March 19, 2007
Michel, the Belge
Would the last commissioner to leave please turn out the lights? That’s a gross exaggeration of course, but nevertheless, news of two commissioners’ getting more involved in “the countries they know best”, as the euro-euphemism goes, gave a certain fin de regime feel on Monday halfway through the Commission’s five-year term.
Louis Michel, the development commissioner, is taking a month’s unpaid leave in May and June to stand for election in Belgium. Well, not quite: he is campaigning, running last on the list of his French-speaking Liberal party for the Senate, doubtless requiring a 50 per cent swing or something to be elected.
Margot Wallstrom, the communications commissioner, has agreed to run a strategy group for Sweden’s opposition party on Europe. It emerged yesterday that she had forgotten to tell her boss, Jose Manuel Barroso.

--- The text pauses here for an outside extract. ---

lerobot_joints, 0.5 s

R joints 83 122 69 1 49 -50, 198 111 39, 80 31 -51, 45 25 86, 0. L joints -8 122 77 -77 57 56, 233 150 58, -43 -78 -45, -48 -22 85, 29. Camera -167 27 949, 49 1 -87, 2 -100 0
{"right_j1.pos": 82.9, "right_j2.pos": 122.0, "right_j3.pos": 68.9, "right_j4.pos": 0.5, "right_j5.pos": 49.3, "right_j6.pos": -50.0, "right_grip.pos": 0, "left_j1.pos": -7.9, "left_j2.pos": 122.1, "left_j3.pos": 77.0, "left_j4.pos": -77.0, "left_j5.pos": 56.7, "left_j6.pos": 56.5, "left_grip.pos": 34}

Both have long been at the centre of rumours they could return to national politics. Wallstrom remains one of the most popular politicians in the Social Democrat party, now that leader Goran Persson lost the election.

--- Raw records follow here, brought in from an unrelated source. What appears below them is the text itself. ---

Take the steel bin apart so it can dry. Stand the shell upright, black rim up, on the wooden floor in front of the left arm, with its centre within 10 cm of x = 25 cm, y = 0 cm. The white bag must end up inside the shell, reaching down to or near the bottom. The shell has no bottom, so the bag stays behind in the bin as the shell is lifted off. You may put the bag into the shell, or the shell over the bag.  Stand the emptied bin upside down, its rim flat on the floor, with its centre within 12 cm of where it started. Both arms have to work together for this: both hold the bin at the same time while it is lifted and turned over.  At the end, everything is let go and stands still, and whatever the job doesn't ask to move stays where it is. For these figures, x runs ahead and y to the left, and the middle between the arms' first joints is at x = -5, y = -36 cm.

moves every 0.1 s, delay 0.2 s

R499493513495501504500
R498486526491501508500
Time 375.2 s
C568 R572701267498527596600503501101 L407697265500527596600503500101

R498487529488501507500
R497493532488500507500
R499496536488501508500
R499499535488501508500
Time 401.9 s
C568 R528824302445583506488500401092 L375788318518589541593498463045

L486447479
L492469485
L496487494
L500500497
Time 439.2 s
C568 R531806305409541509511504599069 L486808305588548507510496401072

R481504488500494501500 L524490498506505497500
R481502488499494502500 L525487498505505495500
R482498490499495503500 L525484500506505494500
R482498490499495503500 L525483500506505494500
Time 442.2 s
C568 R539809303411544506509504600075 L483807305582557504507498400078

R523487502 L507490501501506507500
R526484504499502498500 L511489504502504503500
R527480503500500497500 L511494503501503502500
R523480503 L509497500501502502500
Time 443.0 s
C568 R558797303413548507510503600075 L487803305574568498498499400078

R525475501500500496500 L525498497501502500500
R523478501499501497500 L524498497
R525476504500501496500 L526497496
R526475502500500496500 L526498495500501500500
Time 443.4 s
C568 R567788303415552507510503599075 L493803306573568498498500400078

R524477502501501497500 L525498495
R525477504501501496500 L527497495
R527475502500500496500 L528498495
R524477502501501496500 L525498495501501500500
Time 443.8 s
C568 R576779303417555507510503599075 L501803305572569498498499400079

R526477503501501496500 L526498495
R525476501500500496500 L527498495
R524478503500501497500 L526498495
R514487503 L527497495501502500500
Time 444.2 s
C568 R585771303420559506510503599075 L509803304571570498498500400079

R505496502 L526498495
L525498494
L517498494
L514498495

But she would have to enter parliament to become leader, and despite making little headway in her avowed aim of connecting the EU with its citizens is unlikely to give up just yet.
Michel, who got his boss’s blessing, has an outside chance of being prime minister, since he is that rare beast, a Francophone Belgian who speaks good Flemish and is reasonably well known. For more than 30 years Belgium has had a Flemish prime minister but with the country’s two main linguistic communities divided as never before it could be time for a change.

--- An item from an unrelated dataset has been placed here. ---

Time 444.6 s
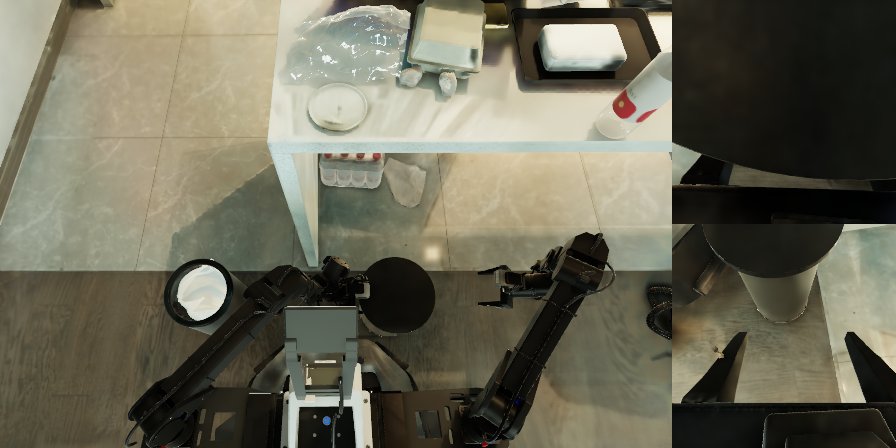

Presumably if he is called others could drop off the list to give him a Senate seat. Michel’s spokesman said yesterday that he intended to return to the Commission but the result might change things.
What it means for the EU’s relations with Africa is anyone’s guess. Of course the civil servants will still beaver away between May 12 and June 10, led by enlargement commissioner Olli Rehn, who will be covering. Rehn’s aides were playing up his interest in Africa yesterday. The Finn joined the anti-apartheid movement in the early 1980s and served on the board of the Centre for Development and Co-operation.
Perhaps the mild-mannered Rehn, in between sorting out Kosovo and Cyprus, will usher in a wind of change in development policy. After all, relations with (at least Anglophone) African countries could not be much worse. A senior Nigerian trade official almost walked out of a meeting this month in protest at Michel’s finger-wagging style. His minister, Aliyu Modibbo Umar, backed him up. “Louis Michel is trying to bully everyone”, he told me. “We take exception to being patronised. We are not beggars…but partners in development.”